SQL Server Analysis Services is a solid and mature platform that now serves as the foundation for two different implementations. Multidimensional models are especially suited for large volumes of dimensionally-structured data that have additive measure values that sum-up along related dimensional attributes & hierarchies. 

By design, tabular architecture is more flexible than multidimensional in a number of scenarios. Tabular also works well with dimensional data structures but also works well in cases where the structure of the data doesn’t resemble a traditional star or snowflake of fact and dimension tables. When I started using PowerPivot and tabular SSAS projects, I insisted on transforming data into star schemas like I’ve always done before building a cube. In many cases, I still do because it’s easier to design a predictable model that performs well and is easy for users to navigate. A dimensional model has order and disciple however, the data is not always shaped this way and it can take a lot of effort to force it into that structure.
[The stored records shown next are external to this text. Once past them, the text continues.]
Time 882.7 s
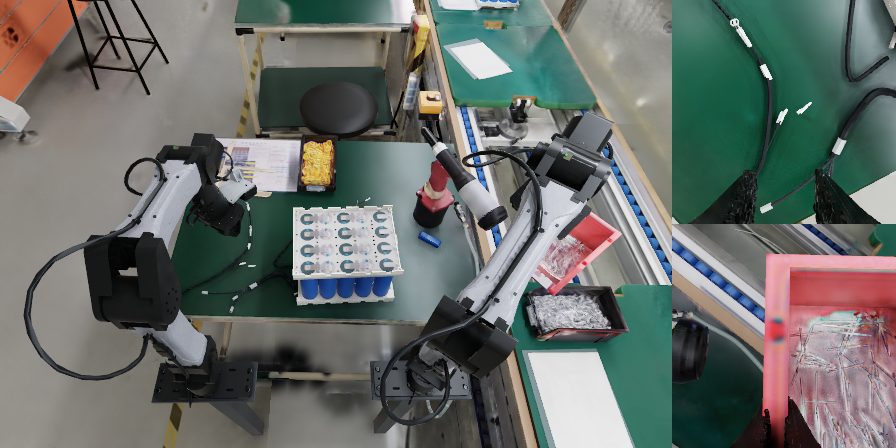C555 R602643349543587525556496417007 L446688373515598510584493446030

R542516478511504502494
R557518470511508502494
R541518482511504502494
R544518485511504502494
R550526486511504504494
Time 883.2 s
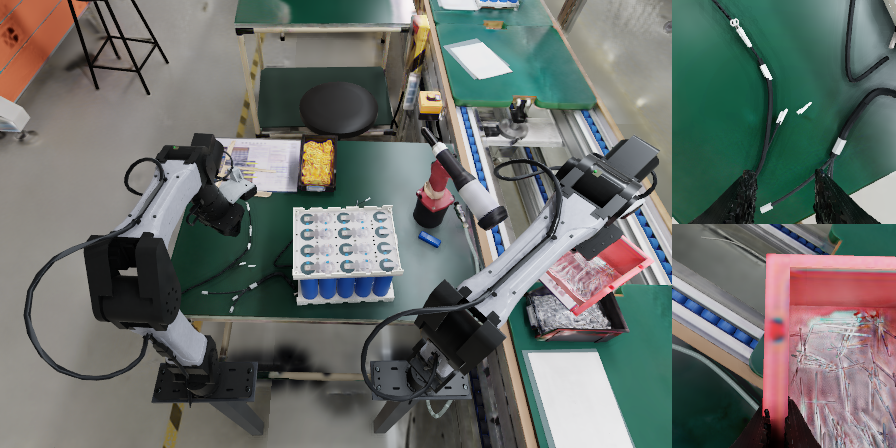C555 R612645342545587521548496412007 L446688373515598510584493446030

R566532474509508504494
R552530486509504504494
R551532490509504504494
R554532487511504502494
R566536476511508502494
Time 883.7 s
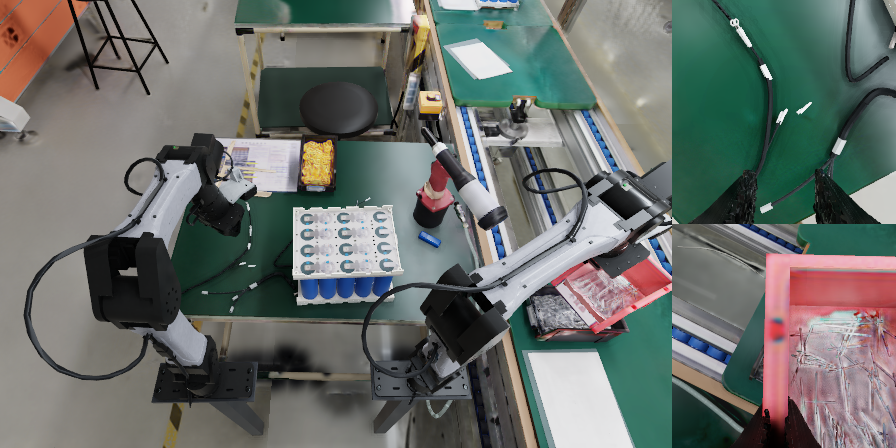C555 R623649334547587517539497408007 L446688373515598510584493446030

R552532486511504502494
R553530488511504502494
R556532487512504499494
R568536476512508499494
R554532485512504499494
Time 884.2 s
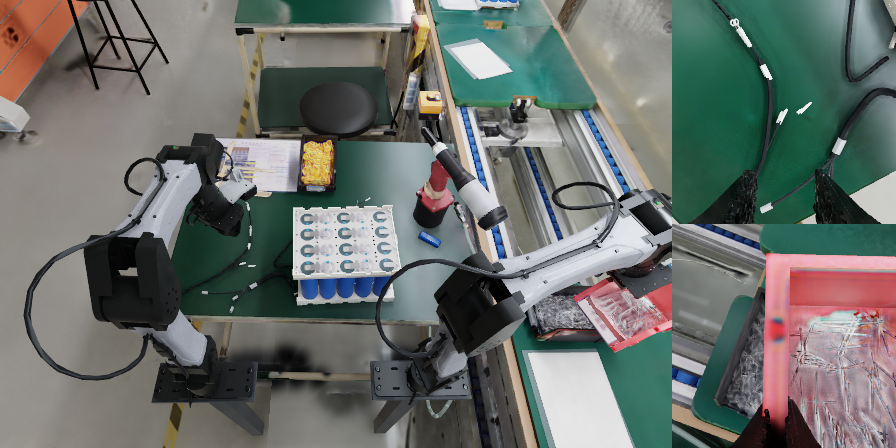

Tabular is fast for not only additive, hierarchal structured data but in many cases, it works well with normalized and flattened data as long as all the data fits into memory and the model is designed to support simple relationships and calculations that take advantage of the function engine and VertiPaq compression and query engine. It’s actually pretty easy to make tabular do silly, inefficient things but it’s also not very hard to make it work really well, either.

James Serra has done a nice job of summarizing the differences between the two choices and highlighted the strengths and comparative weaknesses of each in his April 4 blog post titled SQL Server 2012: Multidimensional vs Tabular. James points out that tabular models can be faster and easier to design and deploy, and that they concisely perform well without giving them a lot of extra attention for tuning and optimization. Honestly, there isn’t that much to maintain and a lot of the tricks we use to make cubes perform better (like measure group partitioning, aggregation design, strategic aggregation storage, usage-base optimization, proactive caching and cache-warming queries) are simply unnecessary. Most of these options don’t really exist in the tabular world. We do have partitions in tabular models but they’re really just for ease of design.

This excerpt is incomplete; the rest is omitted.